I. Factual and Statutory Background
A. The Federal and Non-Federal Parcels
The Federal Parcel is situated west of the city of Redding in Shasta County, California. (Admin. R. ("AR") 397.) The parcel is surrounded by private residential properties, and as of April 2006, approximately 200 homes were within a one-mile radius of the property. (Id.) The property has been used primarily by adjacent landowners whose backyards abut the public land. (Id. at 403.) Motorized vehicles, mountain bikes, and pedestrian activity have created trails on the parcel, which have become popular with nearby residents and trail enthusiasts for walking, jogging, and mountain biking. (Id.)
A seasonal, intermittent stream called Salt Creek also traverses through portions of the Federal Parcel. (Id.) BLM and the California Department of Fish and Game have identified steelhead trout and chinook salmon as threatened or potentially threatened species that are known or reasonably expected to inhabit Salt Creek. (Id. at 400.) Thirteen recorded archeological sites also dot the land, including cabin foundations, minor ditches, and mine workings, although none of the recorded sites were deemed eligible for inclusion in the National Register of Historic Places. (Id. at 399.)
The Non-Federal Parcel is situated within the Grass Valley Creek ("GVC") Watershed in Trinity County, California. (Id. at 397.) GVC is a major tributary of the Trinity River and flows year round through portions of the property, providing a habitat for seven species of fish including steelhead trout, rainbow trout, chinook salmon, and coho salmon. (Id. at 397, 400.)
The property is situated on the Shasta Bally batholith, and the erosion of decomposing granite threatens the salmon and trout fisheries of the Trinity River. (Id. at 386.) The Trinity River Task Force, established in 1984 by the Trinity River Basin Fish and Wildlife Restoration Act and composed of state, federal, and county agencies and Native American tribes, has initiated several actions to prevent erosion in the GVC Watershed and restore nearby fisheries. (Id. at 386.)
The Non-Federal Parcel is zoned for timber production, and higher elevations on the property are dominated by a mixed conifer forest including ponderosa pine, douglas-fir, interior live oak, and black oak. (Id. at 397-98.) The scenic qualities of the property make it well-suited for recreational uses such as hunting, fishing, hiking, mountain biking, horseback riding, and camping. (Id. at 403.) BLM's development plans for the Non-Federal Parcel include a potential trail system, access points, and vehicle parking. (Id.)
In NEPA, Congress declared a national policy of "creat[ing] and maintain[ing] conditions under which man and nature can exist in productive harmony." Or.

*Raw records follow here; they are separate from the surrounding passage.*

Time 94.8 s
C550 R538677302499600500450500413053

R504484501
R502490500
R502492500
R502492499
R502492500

Natural Desert Ass'n v. Bureau of Land Mgmt., 531 F.3d 1114, 1120 (9th Cir. 2008) (quoting 43 U.S.C. § 4331(a)) (alterations in original). This policy is realized "not through substantive mandates but through the creation of a democratic decisionmaking structure" that is "strictly procedural." Id. By mandating this decisionmaking structure, NEPA is intended to "ensure that [federal agencies] . . . will have detailed information concerning significant environmental impacts" and "guarantee that the relevant information will be made available to the larger [public] audience." Blue Mountains Biodiversity Project v. Blackwood, 171 F.3d 1208, 121 (9th Cir. 1998).

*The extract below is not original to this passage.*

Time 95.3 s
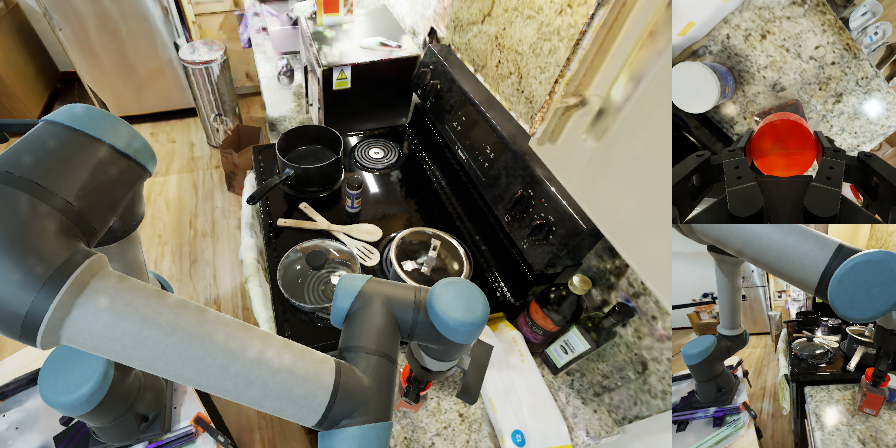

Under NEPA, before a federal agency takes a "'major [f]ederal action significantly affecting the quality' of the environment," the agency must prepare an Environmental Impact Statement ("EIS"). Kern v. U.S. Bureau of Land Mgmt., 284 F.3d 1062, 1067 (9th Cir. 2002) (quoting 43 U.S.C. § 4332(2)(C)). An EIS is NEPA's "chief tool" and is "designed as an 'action-forcing device to [e]nsure that the policies and goals defined in the Act are infused into the ongoing programs and actions of the Federal Government.'" Or. Natural Desert Ass'n, 531 F.3d at 1121 (quoting 40 C.F.R. § 1502.1) (alteration in original). Certain federal actions categorically require the preparation of an EIS, while others first require the agency to make a preliminary determination as to whether the proposed action will "significantly affect" the environment. Id.
To determine whether a proposed federal action will have a "significant effect" on the environment, an agency must prepare an Environmental Assessment ("EA"). 40 C.F.R. § 1501.4; see Metcalf v. Daley, 214 F.3d 1135, 1142 (9th Cir. 2000). If the EA reveals that the proposed action will significantly affect the environment, then the agency must prepare an EIS; otherwise, the agency issues a Finding of No Significant Impact ("FONSI").
40 C.F.R. §§ 1501.4, 1508.9; see Metcalf, 214 F.3d at 1142.
C. The FLPMA and the Redding Resource Management Plan
The FLPMA defines BLM's land management authority and "establishes systems for information gathering and land use planning." Or. Natural Desert Ass'n, 531 F.3d at 1117. The FLPMA directs the Secretary of the Interior, who oversees the BLM, to "develop, maintain, and, when appropriate, revise land use plans which provide by tracts or areas for the use of the public lands." 43 U.S.C. § 1712(a). These land use plans are typically referred to as Resource Management Plans ("RMPs"). 43 C.F.R. § 1601.0-1.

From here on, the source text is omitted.